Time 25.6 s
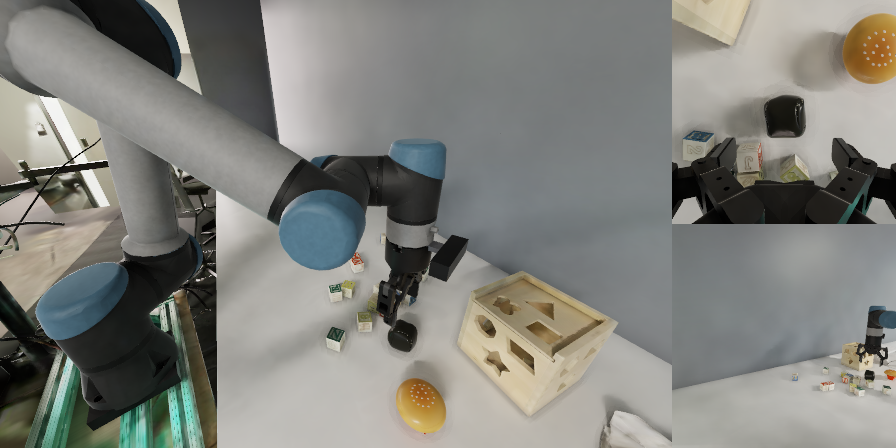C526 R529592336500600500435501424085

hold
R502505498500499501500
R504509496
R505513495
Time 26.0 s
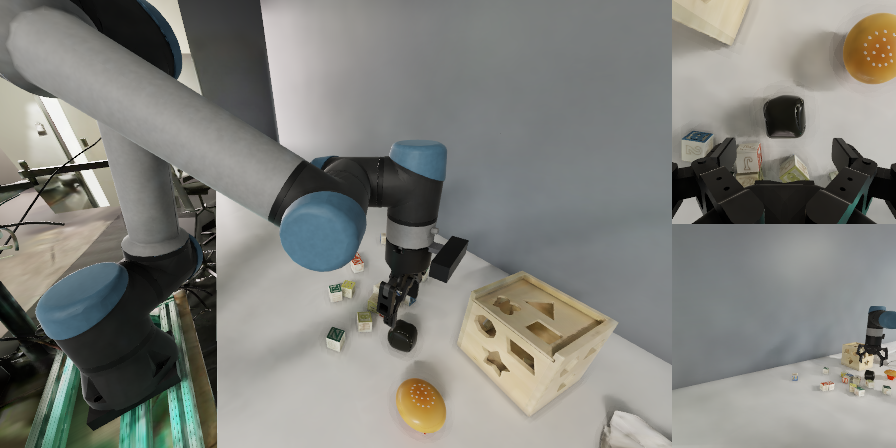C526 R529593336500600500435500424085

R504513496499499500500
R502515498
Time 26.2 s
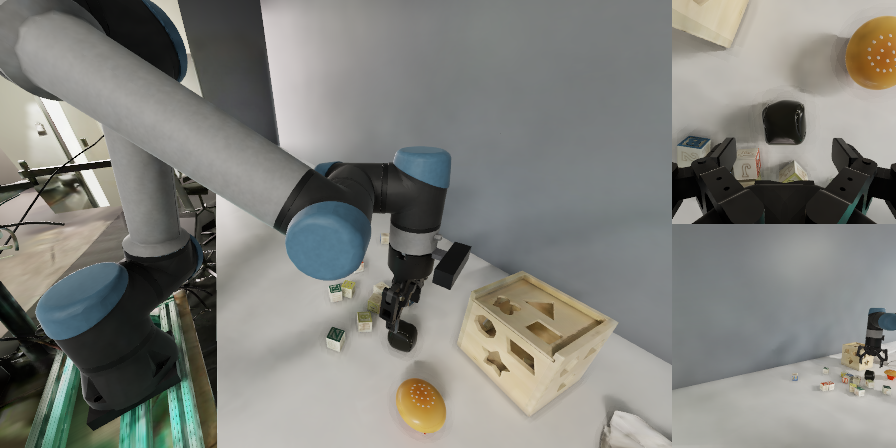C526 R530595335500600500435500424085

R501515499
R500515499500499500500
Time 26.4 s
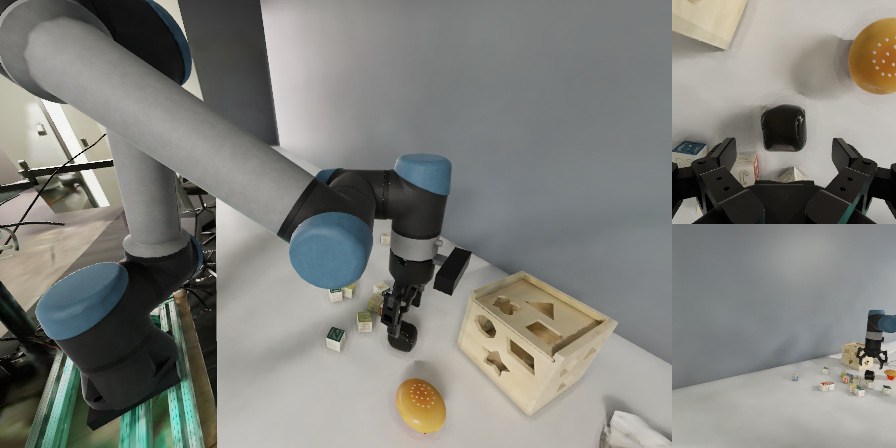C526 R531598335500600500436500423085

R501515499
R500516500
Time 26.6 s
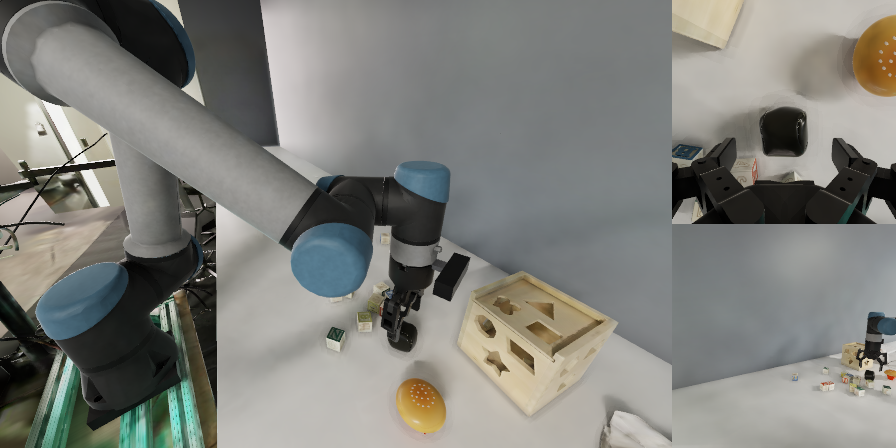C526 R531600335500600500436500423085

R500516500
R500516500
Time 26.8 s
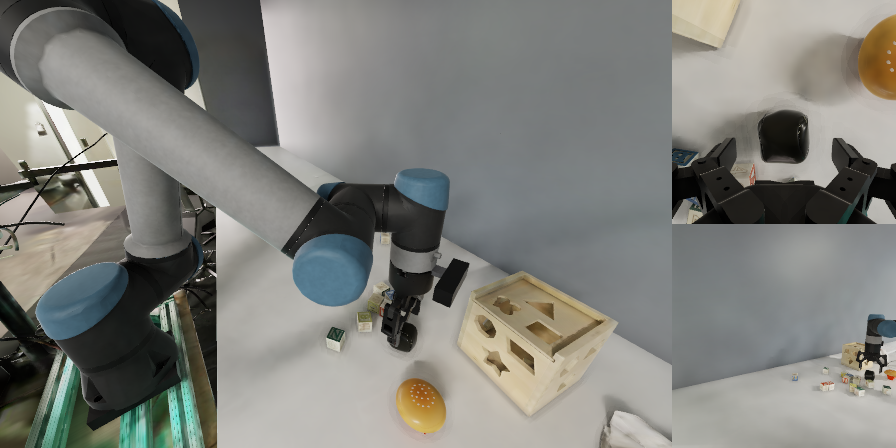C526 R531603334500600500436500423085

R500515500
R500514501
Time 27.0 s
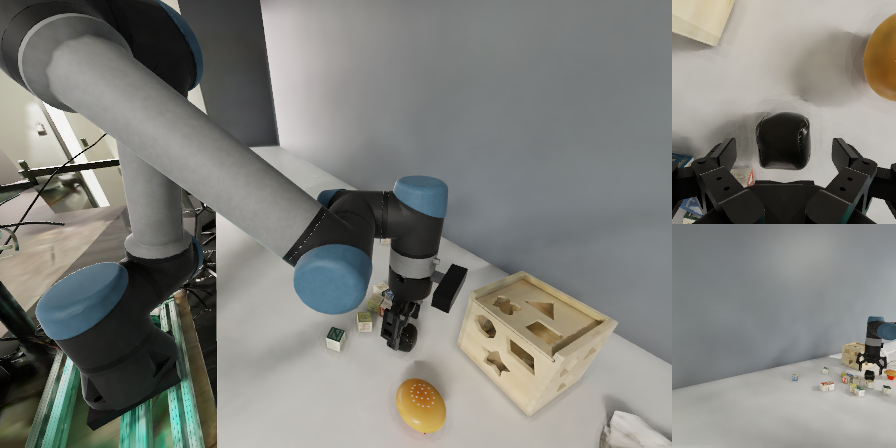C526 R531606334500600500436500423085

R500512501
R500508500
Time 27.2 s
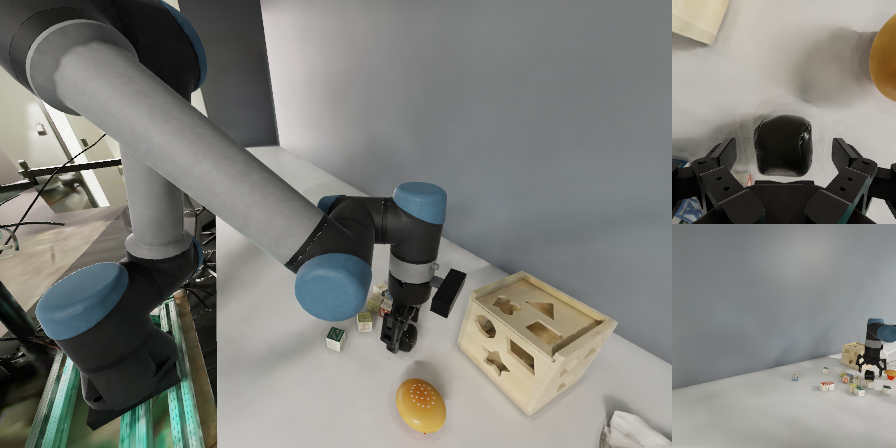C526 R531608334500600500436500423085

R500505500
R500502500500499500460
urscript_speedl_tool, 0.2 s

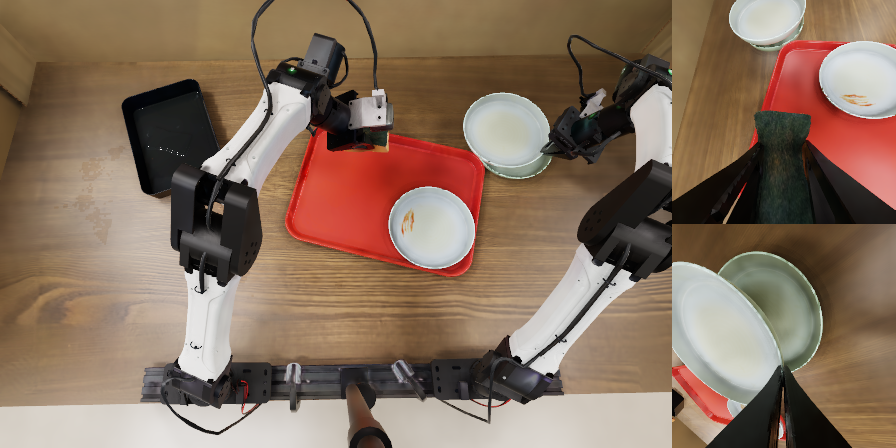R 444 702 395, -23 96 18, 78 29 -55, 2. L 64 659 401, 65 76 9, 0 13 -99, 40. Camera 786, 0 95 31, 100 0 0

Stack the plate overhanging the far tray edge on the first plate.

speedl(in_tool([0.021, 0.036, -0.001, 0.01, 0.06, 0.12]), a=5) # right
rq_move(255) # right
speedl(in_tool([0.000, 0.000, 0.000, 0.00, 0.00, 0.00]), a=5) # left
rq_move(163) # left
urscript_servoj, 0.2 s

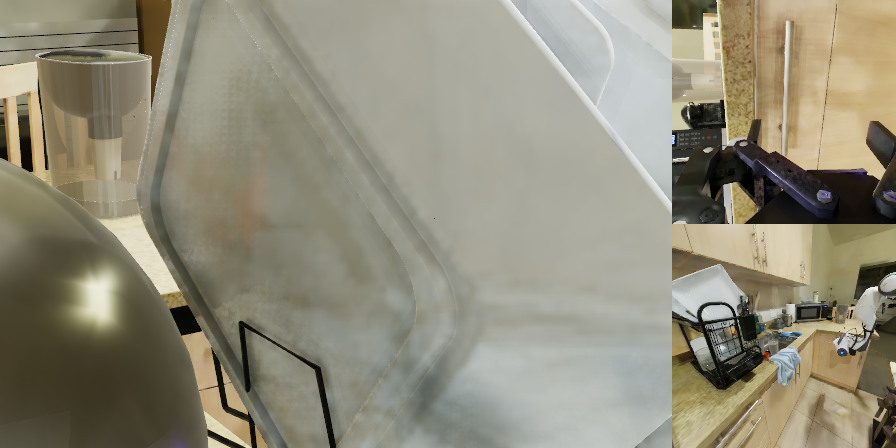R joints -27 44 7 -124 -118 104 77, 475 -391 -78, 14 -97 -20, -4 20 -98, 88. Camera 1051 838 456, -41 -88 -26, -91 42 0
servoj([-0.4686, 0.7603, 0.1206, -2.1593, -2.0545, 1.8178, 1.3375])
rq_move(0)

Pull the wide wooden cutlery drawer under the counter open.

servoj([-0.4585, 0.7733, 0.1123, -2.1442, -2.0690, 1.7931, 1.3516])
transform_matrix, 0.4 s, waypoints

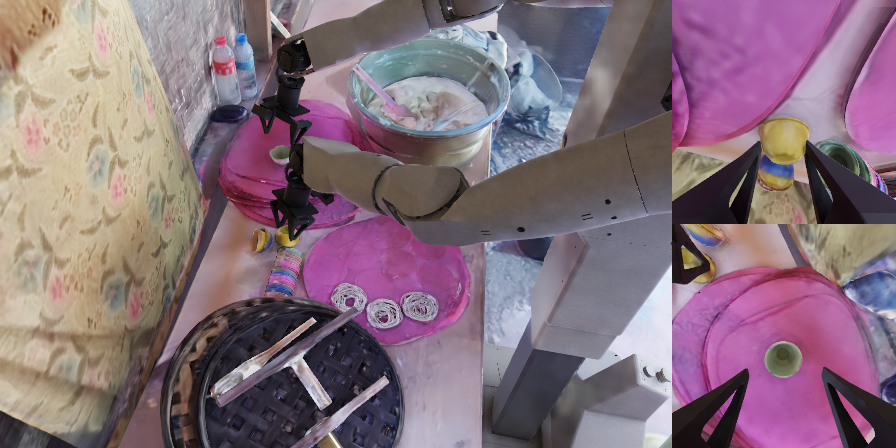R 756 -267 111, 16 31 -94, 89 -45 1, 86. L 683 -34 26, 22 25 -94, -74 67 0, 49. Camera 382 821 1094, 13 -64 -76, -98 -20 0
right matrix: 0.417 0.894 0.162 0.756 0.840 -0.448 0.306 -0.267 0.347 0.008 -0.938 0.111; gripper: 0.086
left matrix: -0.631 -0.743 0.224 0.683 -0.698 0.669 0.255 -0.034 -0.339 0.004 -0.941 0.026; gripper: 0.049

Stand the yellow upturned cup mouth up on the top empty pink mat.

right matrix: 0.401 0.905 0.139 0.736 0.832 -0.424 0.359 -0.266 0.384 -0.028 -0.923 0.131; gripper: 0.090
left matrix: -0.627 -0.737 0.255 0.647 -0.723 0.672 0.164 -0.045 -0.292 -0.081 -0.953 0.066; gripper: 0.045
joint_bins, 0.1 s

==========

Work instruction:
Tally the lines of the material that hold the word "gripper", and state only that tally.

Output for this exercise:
4